= William S. Ballenger Sr. =

Co-founder of Buick Motor Company

William S. Ballenger Sr. (December 5, 1866 1951) was one of the five men who organized and owned the Buick Motor Company, bringing it to Flint, Michigan, in 1905. He was elected secretary and treasurer of Buick until 1908, when the firm was purchased by General Motors.

== Biography ==
Born in Cambridge City, Indiana, Ballenger went to Flint in 1888 to become a stenographer and bookkeeper for the Flint Wagon Works. This company was subsequently absorbed by the Little Motor Car Company and Ballenger became secretary and treasurer of Little. When Little sold its assets to Chevrolet in 1913, Ballenger became the treasurer of Chevrolet, a position he kept until his retirement in 1926.

Ballenger was a member of the Flint Board of Education for six years and made bequests to Flint Junior College, later renamed Mott Community College. The main athletic facility on campus, the William S. Ballenger Field house, was named in his honour. The Ballenger Eminent Persons Lecture Series, a forum, was endowed by Ballenger for the college.

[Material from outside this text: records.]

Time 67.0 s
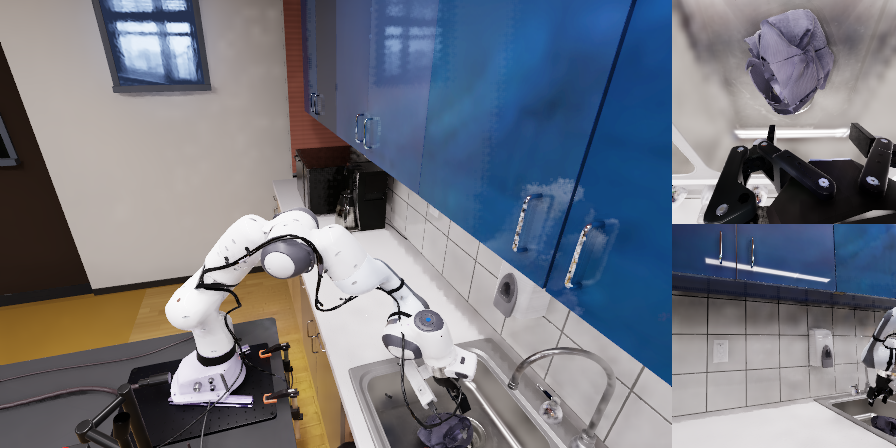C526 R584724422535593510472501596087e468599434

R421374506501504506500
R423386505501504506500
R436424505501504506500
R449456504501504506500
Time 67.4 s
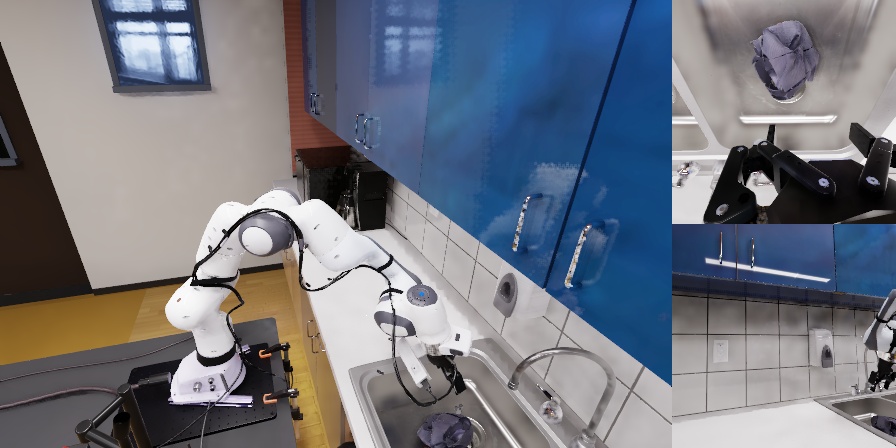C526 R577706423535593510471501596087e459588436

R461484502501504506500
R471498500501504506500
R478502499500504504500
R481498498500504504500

Ballenger established two privately owned parks within the city of Flint, Memorial Park and Ballenger Park. Ballenger Highway is named after him because he was the principal benefactor of a major hospital, now part of the McLaren Health Care Corporation. He was also chairman of the board of directors of Citizens Commercial & Savings Bank (now part of FirstMerit Corporation). A year before he died in 1951, Ballenger was named president of the Flint Public Trust.